With the UK’s “Get Safe Online Week” drawing to a close today, hopefully awareness of fraudulent online activity is on the up. The campaign highlighted all sorts of risks consumers may face with online banking, online shopping and their use of smartphones to browse internet websites, and explained how they could take care and be aware.

Unfortunately, it is almost unavoidable that determined fraudsters will obtain bank details, although there are ways to prevent them from actually benefiting from the use of the details, namely multifactor authentication and out-of-band systems as I’ve argued before in these blogs.

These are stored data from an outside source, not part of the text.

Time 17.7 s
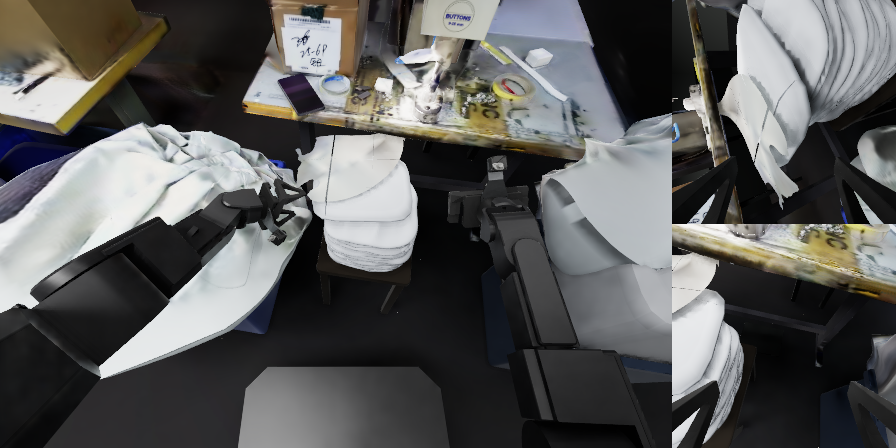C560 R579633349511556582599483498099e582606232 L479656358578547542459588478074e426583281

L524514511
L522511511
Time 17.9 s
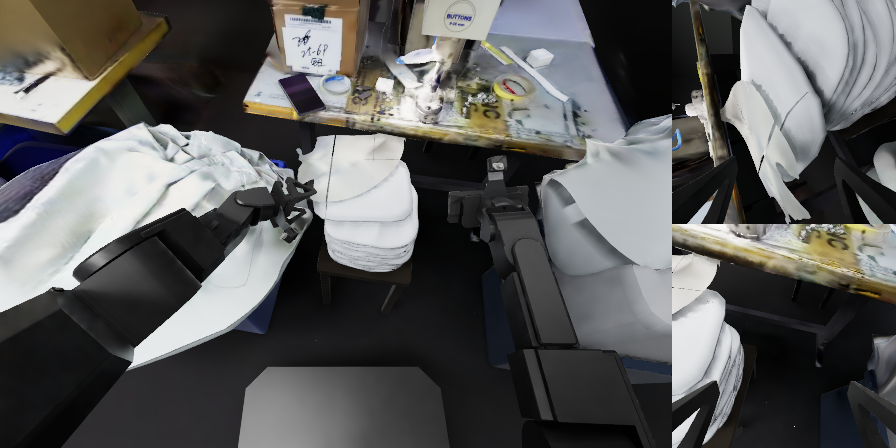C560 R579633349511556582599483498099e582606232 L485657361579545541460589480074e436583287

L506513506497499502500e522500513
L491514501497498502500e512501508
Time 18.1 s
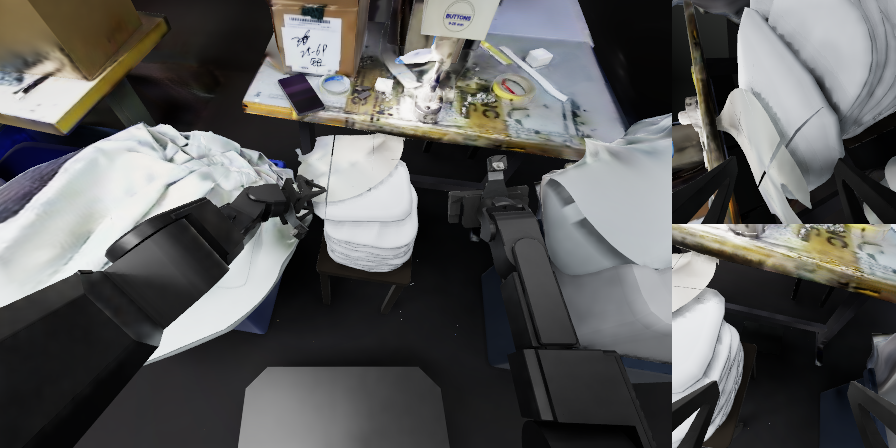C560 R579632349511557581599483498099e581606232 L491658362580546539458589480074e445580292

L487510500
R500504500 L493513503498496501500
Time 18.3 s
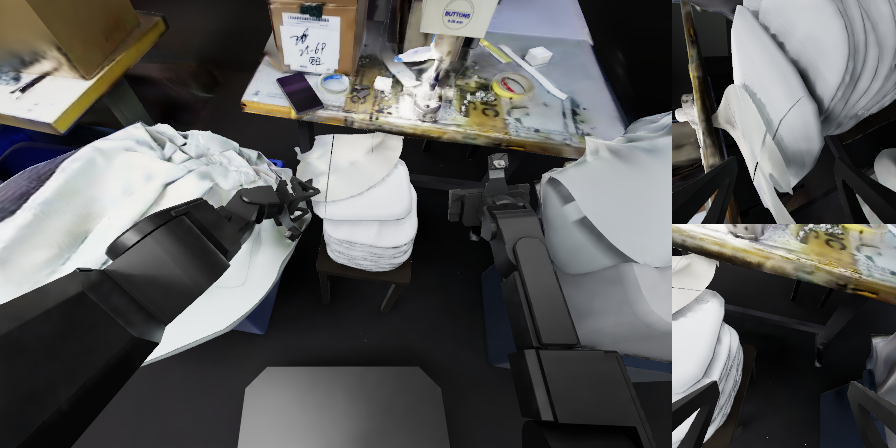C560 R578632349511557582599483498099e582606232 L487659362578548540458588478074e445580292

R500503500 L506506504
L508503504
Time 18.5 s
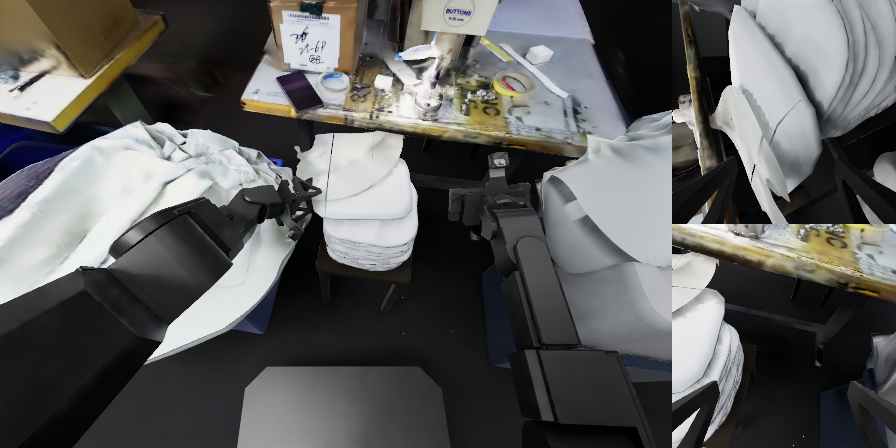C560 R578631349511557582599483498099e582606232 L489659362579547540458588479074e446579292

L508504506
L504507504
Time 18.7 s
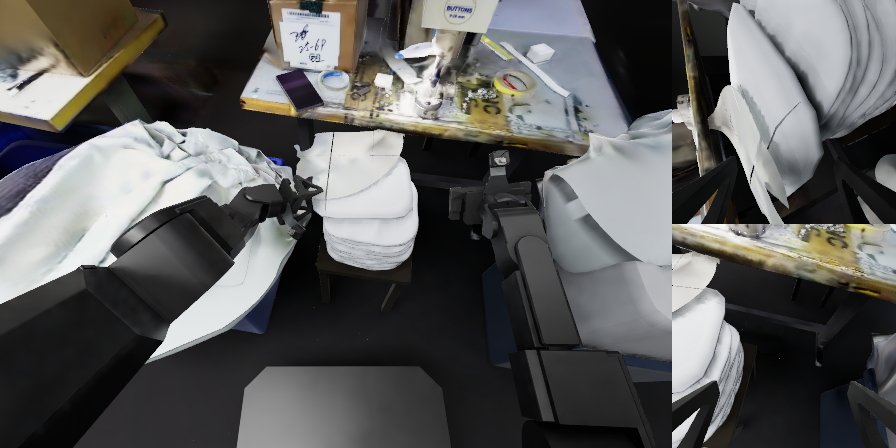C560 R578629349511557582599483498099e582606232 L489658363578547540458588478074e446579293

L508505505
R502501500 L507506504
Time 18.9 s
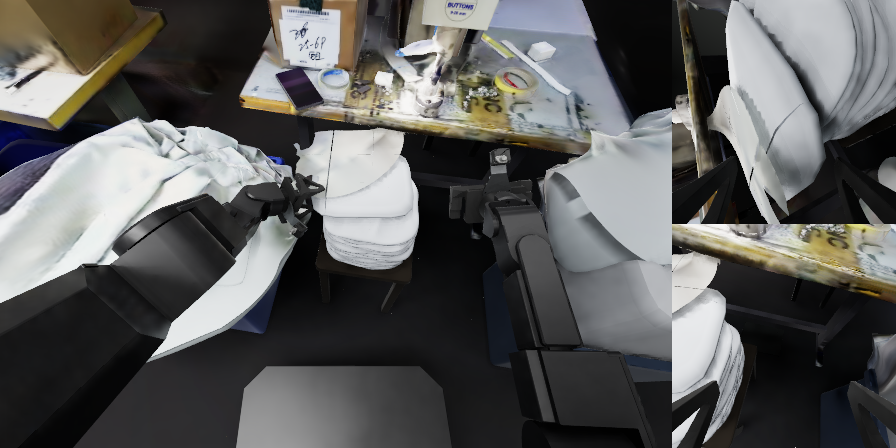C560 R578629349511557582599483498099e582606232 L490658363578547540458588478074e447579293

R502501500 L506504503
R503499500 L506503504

However, there was not a lot of information this week about how an individual can be sure that it is their bank and not a fraudster calling or emailing them. It is all too easy for individuals to be lured into a false sense of security when they receive calls from people claiming to be from their bank. As a result they unwittingly provide the fraudster with personal information while ostensibly being asked to “verify” that they are the account holder.

Banks are (rightly) putting great emphasis on getting customers to identify themselves with security questions and one-time passwords, but how can bank customers feel similarly confident that the person on the other side of the phone really is from their bank?

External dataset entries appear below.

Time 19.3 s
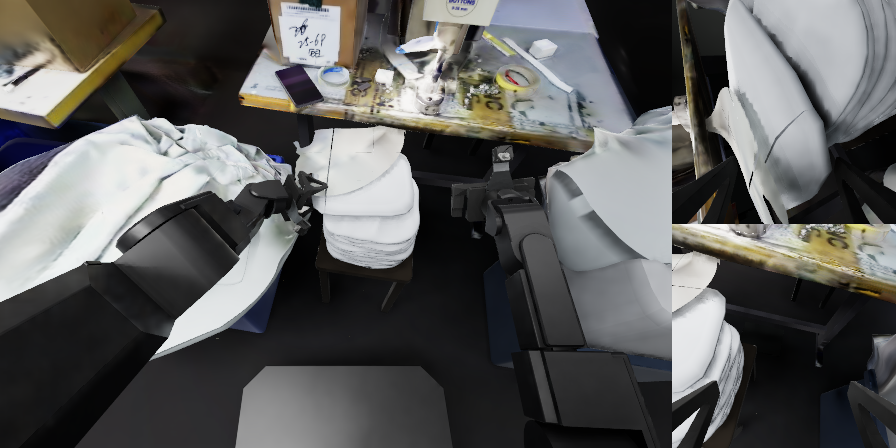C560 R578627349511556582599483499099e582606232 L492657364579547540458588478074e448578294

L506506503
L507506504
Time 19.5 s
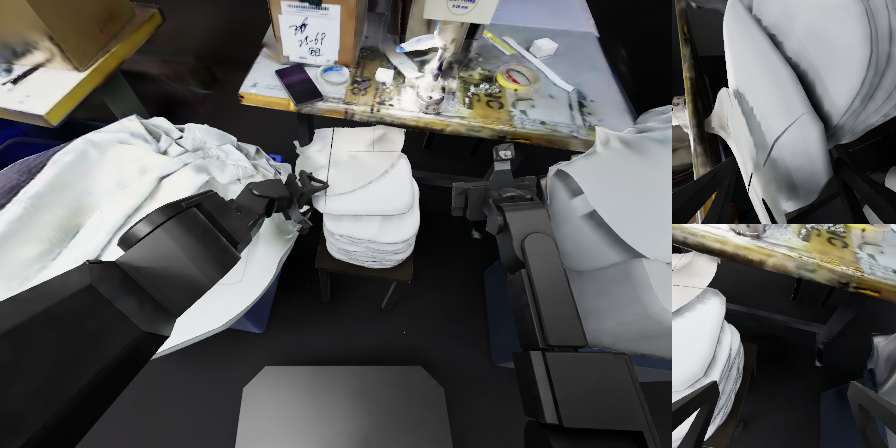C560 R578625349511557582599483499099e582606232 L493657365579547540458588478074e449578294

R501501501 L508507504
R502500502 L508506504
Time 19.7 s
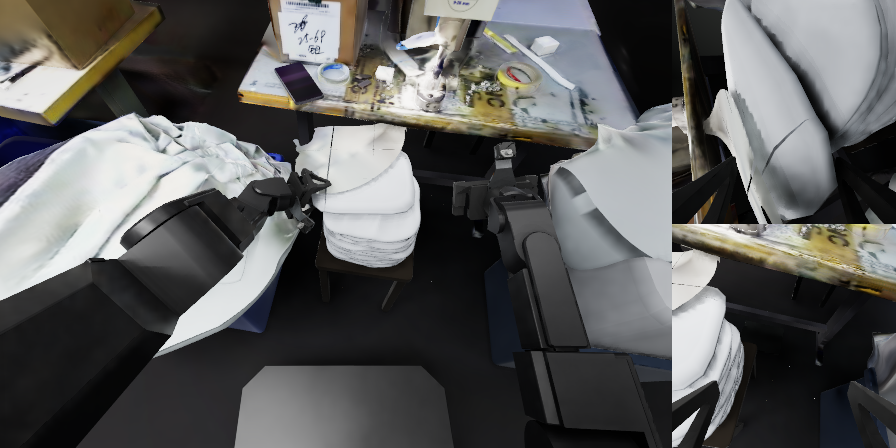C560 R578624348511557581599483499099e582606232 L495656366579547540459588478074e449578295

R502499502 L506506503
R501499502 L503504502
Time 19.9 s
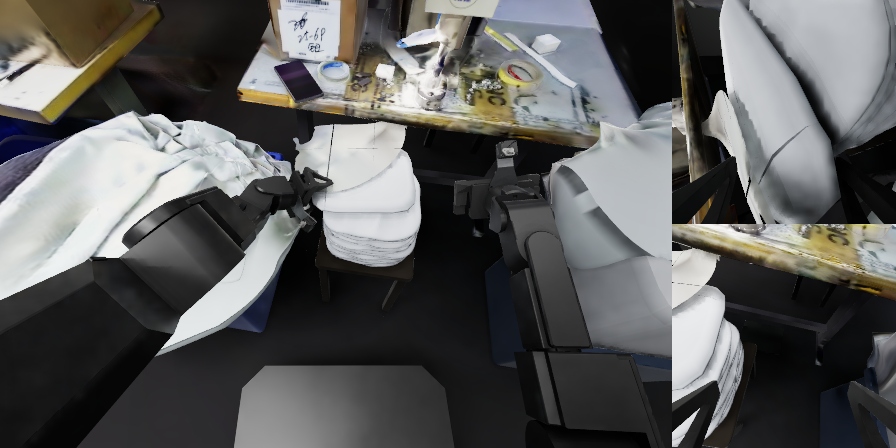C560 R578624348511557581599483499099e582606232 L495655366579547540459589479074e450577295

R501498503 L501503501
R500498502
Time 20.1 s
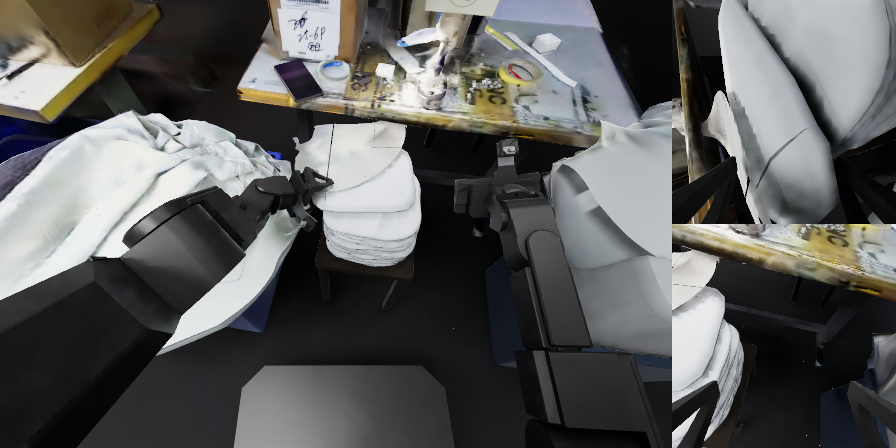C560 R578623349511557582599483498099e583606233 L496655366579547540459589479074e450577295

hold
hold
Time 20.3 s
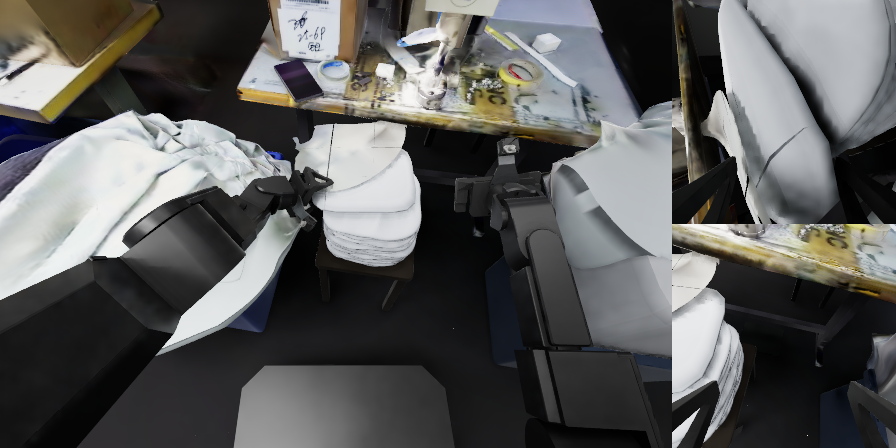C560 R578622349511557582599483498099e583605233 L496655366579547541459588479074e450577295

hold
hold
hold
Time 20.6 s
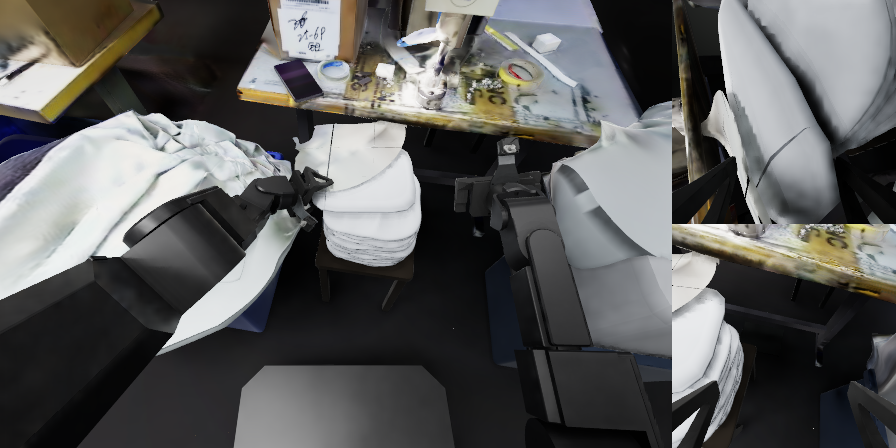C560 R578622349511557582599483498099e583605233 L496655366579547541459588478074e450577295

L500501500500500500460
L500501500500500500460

Well, one approach that can help is for the customer and the bank to agree on a secret pre-recorded word or phrase – recorded by the customer. When the bank calls the customer, the customer hears a replay of the pre-recorded secret word or phrase and the customer can be assured that they are speaking to their bank and can carry on with confidence.

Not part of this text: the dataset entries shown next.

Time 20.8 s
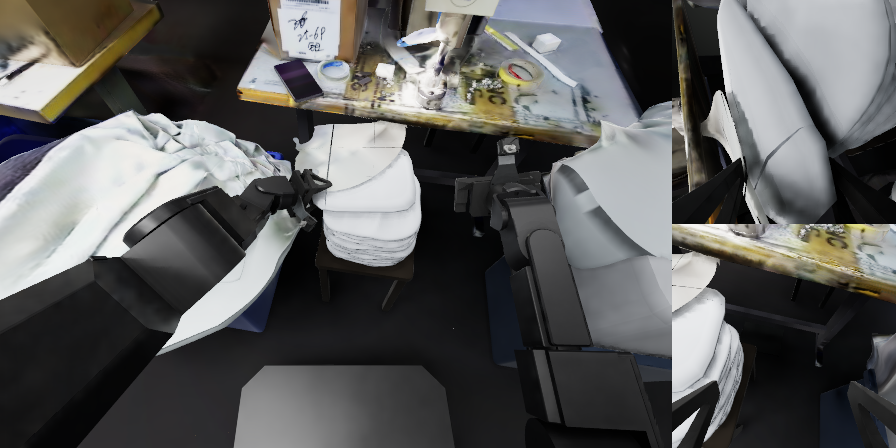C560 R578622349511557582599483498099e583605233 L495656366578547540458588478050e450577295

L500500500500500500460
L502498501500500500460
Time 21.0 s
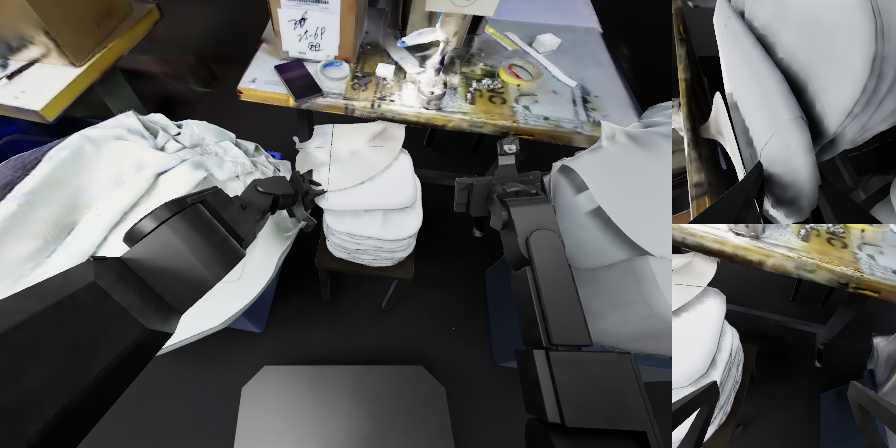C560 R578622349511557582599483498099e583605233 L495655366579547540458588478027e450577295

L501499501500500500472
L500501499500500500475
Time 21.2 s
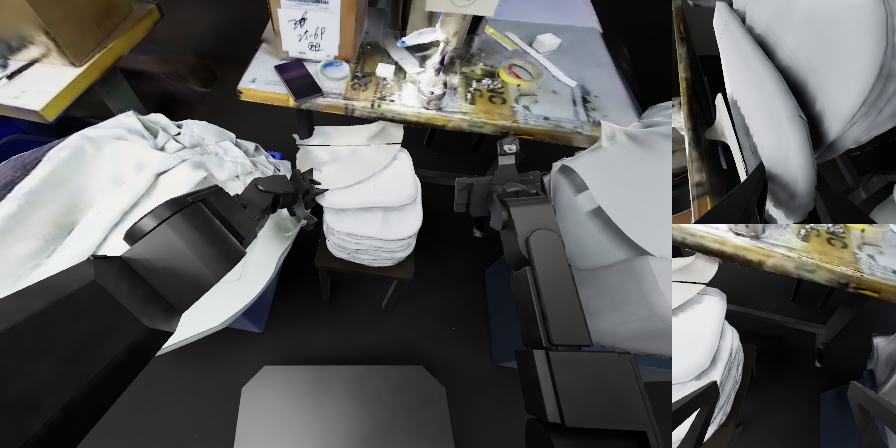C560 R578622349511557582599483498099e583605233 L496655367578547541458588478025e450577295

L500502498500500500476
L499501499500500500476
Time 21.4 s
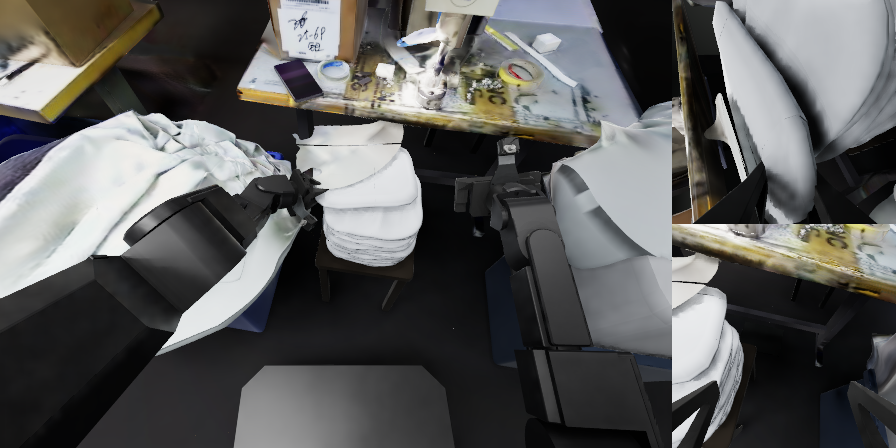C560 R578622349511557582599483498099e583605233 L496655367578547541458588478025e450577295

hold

Mutual authentication – now there’s a thought!


Comments: (3)

A Finextra member
A Finextra member 11 November, 2011, 12:11Be the first to give this comment the thumbs up 0 likes

Nice idea.  I am sure there is an attack approach for that one too.  I normally ask the 'calling bank' to provide some information about me before I enter into IDing myself.  If they cannot or do not, they sometimes offer a call back number I can use to ring them (doesn't often help the problem unless its the one I know).  Why not ask them to list a transaction from your account (assuming you haven't had a paper statement intercepted?).

Better still - a push alert from your bank to your mobile phone, prior to the call to pre-notify the incoming call - very easy to do and encourages use of mobile banking alerts or registration at least. Even this can be spoofed and made to look genuine when it is not however.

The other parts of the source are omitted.